2.4 血清学应答 在18例HBeAg阳性患者中,在治疗终点和随访终点分别有3例(16.7%)和4例(22.2%)发生血清学转化为HBeAb阳性。在所有接受治疗的患者中,在治疗终点和随访终点分别有1例(1.7%)和3例(5.2%)发生血清学转化为抗-HBs阳性。
表1 57名慢性乙肝患者按SVR分组的基线特征比较
2.5 生物化学应答 获得SVR患者与无应答者治疗期间ALT水平明显不同。获得SVR的患者ALT水平首先在治疗12周内显著升高,而后在随访期间逐渐降低(图1)。
图1 治疗和随访期间不同病毒学应答患者的血清ALT动态变化
2.6 病毒学应答预测 本CHB患者治疗12周时若HBsAg降低且HBV-DNA降低大于或等于2log10IU/mL时获得SVR的 阳 性 预 测 值 (PPV)为 80% (95%CI:51.91% ~95.43%),而 HBsAg不降低且 HBV-DNA降低小于2log10 IU/mL时获得SVR的阴性预测值(NPV)为85.71%(95%CI:42.23%~97.63%)。
3 讨 论
本研究评估了HBsAg联合HBV-DNA定量检测在CHB患者PEG-IFNα-2a治疗48周的临床有效性。研究认为,血清HBsAg水平与临床关联主要是其与肝脏中共价闭合环状DNA(cccDNA)的转录数量和活性相关[2,6-7]。因而 HBsAg也可考虑作为CHB抗病毒治疗过程中免疫控制的生物标记物[6]。虽然HBV-DNA降低可直接反映病毒复制下降,但血清HBsAg降低则预示着细胞内cccDNA转录活性降低和DNA组装的信使RNA翻译减少[7-8]。研究表明,在慢性HBV感染过程中血清HBsAg和 HBV-DNA水平不尽相同[9]。在免疫耐受阶段,血清 HBsAg和 HBV-DNA达到最高水平[7]。HBeAg血清学转化后,患者的HBsAg水平从免疫清除阶段开始逐步缓慢降低。血清HBsAg和HBV-DNA水平在无活性携带状态下可达到最低,且此时 HBsAg/HBV-DNA比值较高[7-8]。血清 HBsAg和 HBV-DNA水平还可受 HBV 基因型影响,不同基因型其水平相异。有研究认为,对感染D型HBV的CHB患者,只要联合HBsAg<1 500IU/mL和HBV-DNA<2 000IU/mL可鉴别其是否为真性无活性携带者,其PPV和NPV分别为87.9%和96.7%[10]。无活性携带状态可降低多数患者的肝硬化和肝细胞癌风险。本研究将SVR定义为经PEG-IFNα-2a治疗48周后血清 H BV-DNA水平降低至低于2 000IU/mL且治疗后至少维持24周。抗病毒治疗的耐受性对于尽可能早识别弱治疗应答和高复发风险患者至关重要,可避免对恶化患者的不必要治疗。

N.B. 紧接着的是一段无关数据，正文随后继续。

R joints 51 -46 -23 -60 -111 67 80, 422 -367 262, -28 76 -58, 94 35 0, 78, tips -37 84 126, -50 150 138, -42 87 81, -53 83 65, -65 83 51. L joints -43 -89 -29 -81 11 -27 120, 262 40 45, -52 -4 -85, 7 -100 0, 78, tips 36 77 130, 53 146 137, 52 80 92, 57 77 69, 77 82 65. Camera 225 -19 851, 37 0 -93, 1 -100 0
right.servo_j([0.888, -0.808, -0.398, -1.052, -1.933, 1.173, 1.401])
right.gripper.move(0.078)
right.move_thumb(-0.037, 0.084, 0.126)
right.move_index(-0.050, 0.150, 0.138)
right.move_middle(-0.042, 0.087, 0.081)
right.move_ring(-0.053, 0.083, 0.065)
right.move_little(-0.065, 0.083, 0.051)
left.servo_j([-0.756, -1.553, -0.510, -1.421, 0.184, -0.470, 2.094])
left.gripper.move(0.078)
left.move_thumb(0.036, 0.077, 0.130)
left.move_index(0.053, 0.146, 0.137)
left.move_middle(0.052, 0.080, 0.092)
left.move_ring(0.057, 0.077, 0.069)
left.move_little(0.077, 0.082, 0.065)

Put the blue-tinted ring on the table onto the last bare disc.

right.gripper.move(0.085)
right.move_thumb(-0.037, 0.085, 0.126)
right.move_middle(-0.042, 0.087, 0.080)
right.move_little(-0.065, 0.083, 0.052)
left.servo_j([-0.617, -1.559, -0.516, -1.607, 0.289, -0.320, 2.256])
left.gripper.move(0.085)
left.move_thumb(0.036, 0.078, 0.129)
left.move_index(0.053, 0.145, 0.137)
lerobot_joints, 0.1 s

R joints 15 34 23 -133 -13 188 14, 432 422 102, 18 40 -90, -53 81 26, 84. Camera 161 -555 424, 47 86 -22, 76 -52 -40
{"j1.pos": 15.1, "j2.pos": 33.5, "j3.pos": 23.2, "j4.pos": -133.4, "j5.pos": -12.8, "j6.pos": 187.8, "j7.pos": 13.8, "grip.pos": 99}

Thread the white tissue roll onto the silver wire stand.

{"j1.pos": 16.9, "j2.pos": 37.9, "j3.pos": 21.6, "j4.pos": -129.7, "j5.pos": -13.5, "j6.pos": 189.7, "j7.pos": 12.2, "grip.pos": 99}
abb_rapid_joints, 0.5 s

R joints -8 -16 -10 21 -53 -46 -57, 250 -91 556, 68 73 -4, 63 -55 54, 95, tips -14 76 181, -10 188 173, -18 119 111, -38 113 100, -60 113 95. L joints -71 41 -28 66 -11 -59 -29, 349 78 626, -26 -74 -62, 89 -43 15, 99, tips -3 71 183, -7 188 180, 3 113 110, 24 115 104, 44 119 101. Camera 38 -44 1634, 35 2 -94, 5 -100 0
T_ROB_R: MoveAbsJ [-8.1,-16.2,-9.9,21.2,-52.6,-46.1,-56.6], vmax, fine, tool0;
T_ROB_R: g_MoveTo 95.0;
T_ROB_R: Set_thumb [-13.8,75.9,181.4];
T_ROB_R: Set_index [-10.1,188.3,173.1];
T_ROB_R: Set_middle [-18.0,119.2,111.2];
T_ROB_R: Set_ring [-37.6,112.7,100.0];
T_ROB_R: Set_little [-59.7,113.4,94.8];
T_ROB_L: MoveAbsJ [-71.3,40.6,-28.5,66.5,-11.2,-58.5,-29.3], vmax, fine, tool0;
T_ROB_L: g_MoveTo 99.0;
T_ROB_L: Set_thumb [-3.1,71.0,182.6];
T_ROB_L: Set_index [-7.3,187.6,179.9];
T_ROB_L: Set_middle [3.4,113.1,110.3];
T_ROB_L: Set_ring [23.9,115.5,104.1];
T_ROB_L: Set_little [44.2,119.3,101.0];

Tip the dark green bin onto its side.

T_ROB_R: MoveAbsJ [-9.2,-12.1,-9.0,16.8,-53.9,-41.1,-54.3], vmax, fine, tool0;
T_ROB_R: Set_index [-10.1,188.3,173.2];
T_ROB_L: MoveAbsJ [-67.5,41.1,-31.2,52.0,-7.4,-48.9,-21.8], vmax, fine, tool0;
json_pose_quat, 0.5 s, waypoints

患者对干扰素治疗的应答反应受宿主和病毒因素的影响。以往研究发现,HBeAg阳性患者的HBsAg基线水平低于10 000IU/mL可获得更高的干扰素治疗应答率[11]。本研究中,分析基线数据也发现低血清HBsAg和HBV-DNA水平与SVR有关。与核苷类药物相比,干扰素治疗降低血清HBsAg水平的效果更为显著[8]。治疗指南将PEG-IFN列为一线药物,主要是因为其与核苷类药物相比可获得更高的持续应答率。然而,PEG-IFN治疗的一个主要缺陷是治疗48周后复发风险较高。由于缺少干扰素治疗应答的临床预测标记物,基于现有研究结果,血清HBsAg作为干扰素免疫条件效果的可能标记物,可帮助制订和优化个性化治疗方案。前期研究发现,治疗过程中血清HBsAg水平下降可能是预测PEG-IFNα-2a治疗应答的重要标记物[3]。本研究中,治疗期间HBsAg平均降低了0.48log10IU/mL,而且获得SVR患者的HBsAg动力学变化特征与无应答者相比差异显著,后者的血清HBsAg在治疗期间几乎无明显变化,尽管血清HBV-DNA水平有大幅降低。本研究另一个较为重要的发现是,与获得SVR患者相比,治疗期间达到病毒学应答而后期复发患者的HBsAg的下降模式明显不同。复发患者治疗期间HBsAg下降幅度低于SVR患者,其HBsAg降低特点与无应答患者的基本相同。综合研究结果均支持将HBsAg作为HBV感染免疫控制的理想生物标记物。Rijckborst等[1]认为,PEG-IFNα-2a治疗12周时HBsAg和HBV-DNA水平对感染D型HBV而HBeAg阴性的CHD患者SVR的阴性预测值达到100%,即所有该类患者经PEG-IFNα-2a治疗48或96周,无人能获得SVR。本研究的结果与此不同,可能主要是由于本研究对于患者的纳入标准较前述研究宽松有关,也可能是因为未对入组CHD患者感染的HBV病毒进行基因分型。
综上所述,早期血清HBsAg定量检测单独或联合HBVDNA水平监测可有效预测CHB患者对PEG-IFNα-2a治疗的病毒学应答,可为临床医生评估治疗效果和优化治疗方案提供决策参考。